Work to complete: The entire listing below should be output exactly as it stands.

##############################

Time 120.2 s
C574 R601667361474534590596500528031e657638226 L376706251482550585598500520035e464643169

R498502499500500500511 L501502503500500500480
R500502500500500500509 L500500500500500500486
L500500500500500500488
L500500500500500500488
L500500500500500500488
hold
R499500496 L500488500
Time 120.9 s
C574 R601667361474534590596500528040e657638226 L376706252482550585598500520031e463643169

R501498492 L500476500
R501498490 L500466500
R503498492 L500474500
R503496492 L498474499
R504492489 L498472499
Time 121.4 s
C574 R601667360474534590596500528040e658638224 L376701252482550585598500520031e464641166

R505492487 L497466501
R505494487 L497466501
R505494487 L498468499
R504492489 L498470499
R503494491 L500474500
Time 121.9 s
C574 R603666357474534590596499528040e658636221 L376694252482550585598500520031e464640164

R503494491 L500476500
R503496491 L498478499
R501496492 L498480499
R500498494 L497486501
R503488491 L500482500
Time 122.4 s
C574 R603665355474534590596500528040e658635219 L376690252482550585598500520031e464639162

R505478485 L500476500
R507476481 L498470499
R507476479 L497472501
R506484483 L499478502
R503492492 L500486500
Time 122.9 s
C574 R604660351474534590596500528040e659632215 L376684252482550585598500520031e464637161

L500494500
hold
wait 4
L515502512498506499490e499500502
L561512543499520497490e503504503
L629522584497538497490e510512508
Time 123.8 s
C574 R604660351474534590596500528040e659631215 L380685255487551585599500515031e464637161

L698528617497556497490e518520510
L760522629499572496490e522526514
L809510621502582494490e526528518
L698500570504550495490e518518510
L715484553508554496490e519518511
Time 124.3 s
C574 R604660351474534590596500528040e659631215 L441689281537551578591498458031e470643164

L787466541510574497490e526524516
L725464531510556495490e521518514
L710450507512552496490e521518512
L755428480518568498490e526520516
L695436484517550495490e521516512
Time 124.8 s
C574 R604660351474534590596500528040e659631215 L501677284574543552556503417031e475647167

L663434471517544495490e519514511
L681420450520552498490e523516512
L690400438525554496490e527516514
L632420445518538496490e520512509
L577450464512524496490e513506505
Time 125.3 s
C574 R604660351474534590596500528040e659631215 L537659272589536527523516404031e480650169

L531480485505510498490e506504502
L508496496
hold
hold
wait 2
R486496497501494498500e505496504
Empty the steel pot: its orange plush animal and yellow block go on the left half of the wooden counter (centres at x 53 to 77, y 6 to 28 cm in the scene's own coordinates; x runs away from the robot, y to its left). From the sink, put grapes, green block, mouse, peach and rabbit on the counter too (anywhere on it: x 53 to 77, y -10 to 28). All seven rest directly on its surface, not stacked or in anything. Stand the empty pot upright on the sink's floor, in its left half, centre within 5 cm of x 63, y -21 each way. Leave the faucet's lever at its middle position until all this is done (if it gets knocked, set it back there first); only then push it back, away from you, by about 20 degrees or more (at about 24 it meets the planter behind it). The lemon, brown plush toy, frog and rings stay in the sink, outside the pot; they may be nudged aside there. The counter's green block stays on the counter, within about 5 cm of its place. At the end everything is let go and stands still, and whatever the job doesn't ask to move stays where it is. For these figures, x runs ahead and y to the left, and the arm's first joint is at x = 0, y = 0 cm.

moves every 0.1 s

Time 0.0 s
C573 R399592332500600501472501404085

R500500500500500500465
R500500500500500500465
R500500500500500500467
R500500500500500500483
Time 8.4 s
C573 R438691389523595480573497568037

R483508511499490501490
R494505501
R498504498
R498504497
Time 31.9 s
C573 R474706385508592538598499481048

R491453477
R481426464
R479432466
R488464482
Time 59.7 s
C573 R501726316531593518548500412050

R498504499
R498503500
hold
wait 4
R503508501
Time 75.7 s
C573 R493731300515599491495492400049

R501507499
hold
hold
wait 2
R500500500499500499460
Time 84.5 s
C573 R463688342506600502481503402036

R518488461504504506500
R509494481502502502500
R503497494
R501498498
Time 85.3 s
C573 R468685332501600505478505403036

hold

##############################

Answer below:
Time 120.2 s
C574 R601667361474534590596500528031e657638226 L376706251482550585598500520035e464643169

R498502499500500500511 L501502503500500500480
R500502500500500500509 L500500500500500500486
L500500500500500500488
L500500500500500500488
L500500500500500500488
hold
R499500496 L500488500
Time 120.9 s
C574 R601667361474534590596500528040e657638226 L376706252482550585598500520031e463643169

R501498492 L500476500
R501498490 L500466500
R503498492 L500474500
R503496492 L498474499
R504492489 L498472499
Time 121.4 s
C574 R601667360474534590596500528040e658638224 L376701252482550585598500520031e464641166

R505492487 L497466501
R505494487 L497466501
R505494487 L498468499
R504492489 L498470499
R503494491 L500474500
Time 121.9 s
C574 R603666357474534590596499528040e658636221 L376694252482550585598500520031e464640164

R503494491 L500476500
R503496491 L498478499
R501496492 L498480499
R500498494 L497486501
R503488491 L500482500
Time 122.4 s
C574 R603665355474534590596500528040e658635219 L376690252482550585598500520031e464639162

R505478485 L500476500
R507476481 L498470499
R507476479 L497472501
R506484483 L499478502
R503492492 L500486500
Time 122.9 s
C574 R604660351474534590596500528040e659632215 L376684252482550585598500520031e464637161

L500494500
hold
wait 4
L515502512498506499490e499500502
L561512543499520497490e503504503
L629522584497538497490e510512508
Time 123.8 s
C574 R604660351474534590596500528040e659631215 L380685255487551585599500515031e464637161

L698528617497556497490e518520510
L760522629499572496490e522526514
L809510621502582494490e526528518
L698500570504550495490e518518510
L715484553508554496490e519518511
Time 124.3 s
C574 R604660351474534590596500528040e659631215 L441689281537551578591498458031e470643164

L787466541510574497490e526524516
L725464531510556495490e521518514
L710450507512552496490e521518512
L755428480518568498490e526520516
L695436484517550495490e521516512
Time 124.8 s
C574 R604660351474534590596500528040e659631215 L501677284574543552556503417031e475647167

L663434471517544495490e519514511
L681420450520552498490e523516512
L690400438525554496490e527516514
L632420445518538496490e520512509
L577450464512524496490e513506505
Time 125.3 s
C574 R604660351474534590596500528040e659631215 L537659272589536527523516404031e480650169

L531480485505510498490e506504502
L508496496
hold
hold
wait 2
R486496497501494498500e505496504
Empty the steel pot: its orange plush animal and yellow block go on the left half of the wooden counter (centres at x 53 to 77, y 6 to 28 cm in the scene's own coordinates; x runs away from the robot, y to its left). From the sink, put grapes, green block, mouse, peach and rabbit on the counter too (anywhere on it: x 53 to 77, y -10 to 28). All seven rest directly on its surface, not stacked or in anything. Stand the empty pot upright on the sink's floor, in its left half, centre within 5 cm of x 63, y -21 each way. Leave the faucet's lever at its middle position until all this is done (if it gets knocked, set it back there first); only then push it back, away from you, by about 20 degrees or more (at about 24 it meets the planter behind it). The lemon, brown plush toy, frog and rings stay in the sink, outside the pot; they may be nudged aside there. The counter's green block stays on the counter, within about 5 cm of its place. At the end everything is let go and stands still, and whatever the job doesn't ask to move stays where it is. For these figures, x runs ahead and y to the left, and the arm's first joint is at x = 0, y = 0 cm.

moves every 0.1 s

Time 0.0 s
C573 R399592332500600501472501404085

R500500500500500500465
R500500500500500500465
R500500500500500500467
R500500500500500500483
Time 8.4 s
C573 R438691389523595480573497568037

R483508511499490501490
R494505501
R498504498
R498504497
Time 31.9 s
C573 R474706385508592538598499481048

R491453477
R481426464
R479432466
R488464482
Time 59.7 s
C573 R501726316531593518548500412050

R498504499
R498503500
hold
wait 4
R503508501
Time 75.7 s
C573 R493731300515599491495492400049

R501507499
hold
hold
wait 2
R500500500499500499460
Time 84.5 s
C573 R463688342506600502481503402036

R518488461504504506500
R509494481502502502500
R503497494
R501498498
Time 85.3 s
C573 R468685332501600505478505403036

hold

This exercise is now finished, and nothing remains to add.